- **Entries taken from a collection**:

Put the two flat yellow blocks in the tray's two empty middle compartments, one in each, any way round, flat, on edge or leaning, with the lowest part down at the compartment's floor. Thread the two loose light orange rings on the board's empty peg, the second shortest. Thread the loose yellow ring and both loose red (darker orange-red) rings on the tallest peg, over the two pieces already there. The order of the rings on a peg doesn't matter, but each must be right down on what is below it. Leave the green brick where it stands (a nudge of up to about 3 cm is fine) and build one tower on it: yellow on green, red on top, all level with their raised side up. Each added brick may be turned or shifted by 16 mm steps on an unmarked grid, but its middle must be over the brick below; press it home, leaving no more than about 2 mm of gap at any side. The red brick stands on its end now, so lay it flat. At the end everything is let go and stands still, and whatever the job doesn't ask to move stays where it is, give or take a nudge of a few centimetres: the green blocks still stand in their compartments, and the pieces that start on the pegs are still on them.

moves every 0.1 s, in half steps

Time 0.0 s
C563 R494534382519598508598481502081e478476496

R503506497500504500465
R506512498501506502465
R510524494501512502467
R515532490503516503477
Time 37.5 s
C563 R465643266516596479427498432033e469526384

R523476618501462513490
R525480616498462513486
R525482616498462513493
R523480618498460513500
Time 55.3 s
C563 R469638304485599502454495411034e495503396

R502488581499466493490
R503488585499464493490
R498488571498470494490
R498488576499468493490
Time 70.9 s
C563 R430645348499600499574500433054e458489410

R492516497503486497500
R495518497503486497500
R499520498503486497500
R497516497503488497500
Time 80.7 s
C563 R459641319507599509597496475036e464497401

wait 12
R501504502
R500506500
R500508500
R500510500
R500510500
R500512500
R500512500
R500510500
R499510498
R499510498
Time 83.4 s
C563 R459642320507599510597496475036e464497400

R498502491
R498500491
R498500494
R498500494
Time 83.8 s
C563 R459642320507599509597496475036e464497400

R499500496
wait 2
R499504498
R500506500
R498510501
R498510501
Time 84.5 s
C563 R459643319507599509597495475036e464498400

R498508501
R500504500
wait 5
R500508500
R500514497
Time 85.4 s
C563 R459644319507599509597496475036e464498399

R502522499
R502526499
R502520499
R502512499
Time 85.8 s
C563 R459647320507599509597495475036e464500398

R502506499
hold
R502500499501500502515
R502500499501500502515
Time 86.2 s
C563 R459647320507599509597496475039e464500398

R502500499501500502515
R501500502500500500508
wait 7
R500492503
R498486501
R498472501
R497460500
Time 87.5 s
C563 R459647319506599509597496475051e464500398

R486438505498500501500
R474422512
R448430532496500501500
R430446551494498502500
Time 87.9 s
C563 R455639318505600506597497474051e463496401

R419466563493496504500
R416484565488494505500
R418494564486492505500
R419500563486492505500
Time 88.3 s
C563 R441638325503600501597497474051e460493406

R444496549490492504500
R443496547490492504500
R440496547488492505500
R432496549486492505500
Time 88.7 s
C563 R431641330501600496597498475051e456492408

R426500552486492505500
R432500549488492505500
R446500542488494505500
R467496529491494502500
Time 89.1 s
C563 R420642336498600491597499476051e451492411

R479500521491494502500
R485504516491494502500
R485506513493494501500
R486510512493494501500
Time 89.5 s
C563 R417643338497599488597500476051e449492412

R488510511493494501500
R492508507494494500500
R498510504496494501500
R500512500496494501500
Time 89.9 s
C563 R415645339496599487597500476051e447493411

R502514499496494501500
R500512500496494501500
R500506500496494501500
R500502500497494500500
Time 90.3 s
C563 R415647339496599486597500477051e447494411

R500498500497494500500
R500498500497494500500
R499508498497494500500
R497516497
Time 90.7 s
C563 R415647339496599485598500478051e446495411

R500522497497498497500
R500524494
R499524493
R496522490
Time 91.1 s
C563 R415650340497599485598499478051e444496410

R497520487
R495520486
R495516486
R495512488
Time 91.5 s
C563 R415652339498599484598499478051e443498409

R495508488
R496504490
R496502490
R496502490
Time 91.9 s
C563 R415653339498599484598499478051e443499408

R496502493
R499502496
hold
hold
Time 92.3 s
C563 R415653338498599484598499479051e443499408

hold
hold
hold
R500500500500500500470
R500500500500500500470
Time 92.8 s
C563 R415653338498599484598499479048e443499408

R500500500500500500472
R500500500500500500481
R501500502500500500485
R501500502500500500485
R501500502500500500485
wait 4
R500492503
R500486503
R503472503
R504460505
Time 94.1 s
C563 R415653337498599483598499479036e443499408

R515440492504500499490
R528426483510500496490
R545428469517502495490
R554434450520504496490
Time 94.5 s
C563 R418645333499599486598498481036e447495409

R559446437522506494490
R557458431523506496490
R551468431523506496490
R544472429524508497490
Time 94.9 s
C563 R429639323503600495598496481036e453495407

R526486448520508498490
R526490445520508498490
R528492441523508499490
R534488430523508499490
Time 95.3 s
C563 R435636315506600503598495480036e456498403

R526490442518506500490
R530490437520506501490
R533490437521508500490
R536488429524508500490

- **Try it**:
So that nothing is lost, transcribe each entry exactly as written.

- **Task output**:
Put the two flat yellow blocks in the tray's two empty middle compartments, one in each, any way round, flat, on edge or leaning, with the lowest part down at the compartment's floor. Thread the two loose light orange rings on the board's empty peg, the second shortest. Thread the loose yellow ring and both loose red (darker orange-red) rings on the tallest peg, over the two pieces already there. The order of the rings on a peg doesn't matter, but each must be right down on what is below it. Leave the green brick where it stands (a nudge of up to about 3 cm is fine) and build one tower on it: yellow on green, red on top, all level with their raised side up. Each added brick may be turned or shifted by 16 mm steps on an unmarked grid, but its middle must be over the brick below; press it home, leaving no more than about 2 mm of gap at any side. The red brick stands on its end now, so lay it flat. At the end everything is let go and stands still, and whatever the job doesn't ask to move stays where it is, give or take a nudge of a few centimetres: the green blocks still stand in their compartments, and the pieces that start on the pegs are still on them.

moves every 0.1 s, in half steps

Time 0.0 s
C563 R494534382519598508598481502081e478476496

R503506497500504500465
R506512498501506502465
R510524494501512502467
R515532490503516503477
Time 37.5 s
C563 R465643266516596479427498432033e469526384

R523476618501462513490
R525480616498462513486
R525482616498462513493
R523480618498460513500
Time 55.3 s
C563 R469638304485599502454495411034e495503396

R502488581499466493490
R503488585499464493490
R498488571498470494490
R498488576499468493490
Time 70.9 s
C563 R430645348499600499574500433054e458489410

R492516497503486497500
R495518497503486497500
R499520498503486497500
R497516497503488497500
Time 80.7 s
C563 R459641319507599509597496475036e464497401

wait 12
R501504502
R500506500
R500508500
R500510500
R500510500
R500512500
R500512500
R500510500
R499510498
R499510498
Time 83.4 s
C563 R459642320507599510597496475036e464497400

R498502491
R498500491
R498500494
R498500494
Time 83.8 s
C563 R459642320507599509597496475036e464497400

R499500496
wait 2
R499504498
R500506500
R498510501
R498510501
Time 84.5 s
C563 R459643319507599509597495475036e464498400

R498508501
R500504500
wait 5
R500508500
R500514497
Time 85.4 s
C563 R459644319507599509597496475036e464498399

R502522499
R502526499
R502520499
R502512499
Time 85.8 s
C563 R459647320507599509597495475036e464500398

R502506499
hold
R502500499501500502515
R502500499501500502515
Time 86.2 s
C563 R459647320507599509597496475039e464500398

R502500499501500502515
R501500502500500500508
wait 7
R500492503
R498486501
R498472501
R497460500
Time 87.5 s
C563 R459647319506599509597496475051e464500398

R486438505498500501500
R474422512
R448430532496500501500
R430446551494498502500
Time 87.9 s
C563 R455639318505600506597497474051e463496401

R419466563493496504500
R416484565488494505500
R418494564486492505500
R419500563486492505500
Time 88.3 s
C563 R441638325503600501597497474051e460493406

R444496549490492504500
R443496547490492504500
R440496547488492505500
R432496549486492505500
Time 88.7 s
C563 R431641330501600496597498475051e456492408

R426500552486492505500
R432500549488492505500
R446500542488494505500
R467496529491494502500
Time 89.1 s
C563 R420642336498600491597499476051e451492411

R479500521491494502500
R485504516491494502500
R485506513493494501500
R486510512493494501500
Time 89.5 s
C563 R417643338497599488597500476051e449492412

R488510511493494501500
R492508507494494500500
R498510504496494501500
R500512500496494501500
Time 89.9 s
C563 R415645339496599487597500476051e447493411

R502514499496494501500
R500512500496494501500
R500506500496494501500
R500502500497494500500
Time 90.3 s
C563 R415647339496599486597500477051e447494411

R500498500497494500500
R500498500497494500500
R499508498497494500500
R497516497
Time 90.7 s
C563 R415647339496599485598500478051e446495411

R500522497497498497500
R500524494
R499524493
R496522490
Time 91.1 s
C563 R415650340497599485598499478051e444496410

R497520487
R495520486
R495516486
R495512488
Time 91.5 s
C563 R415652339498599484598499478051e443498409

R495508488
R496504490
R496502490
R496502490
Time 91.9 s
C563 R415653339498599484598499478051e443499408

R496502493
R499502496
hold
hold
Time 92.3 s
C563 R415653338498599484598499479051e443499408

hold
hold
hold
R500500500500500500470
R500500500500500500470
Time 92.8 s
C563 R415653338498599484598499479048e443499408

R500500500500500500472
R500500500500500500481
R501500502500500500485
R501500502500500500485
R501500502500500500485
wait 4
R500492503
R500486503
R503472503
R504460505
Time 94.1 s
C563 R415653337498599483598499479036e443499408

R515440492504500499490
R528426483510500496490
R545428469517502495490
R554434450520504496490
Time 94.5 s
C563 R418645333499599486598498481036e447495409

R559446437522506494490
R557458431523506496490
R551468431523506496490
R544472429524508497490
Time 94.9 s
C563 R429639323503600495598496481036e453495407

R526486448520508498490
R526490445520508498490
R528492441523508499490
R534488430523508499490
Time 95.3 s
C563 R435636315506600503598495480036e456498403

R526490442518506500490
R530490437520506501490
R533490437521508500490
R536488429524508500490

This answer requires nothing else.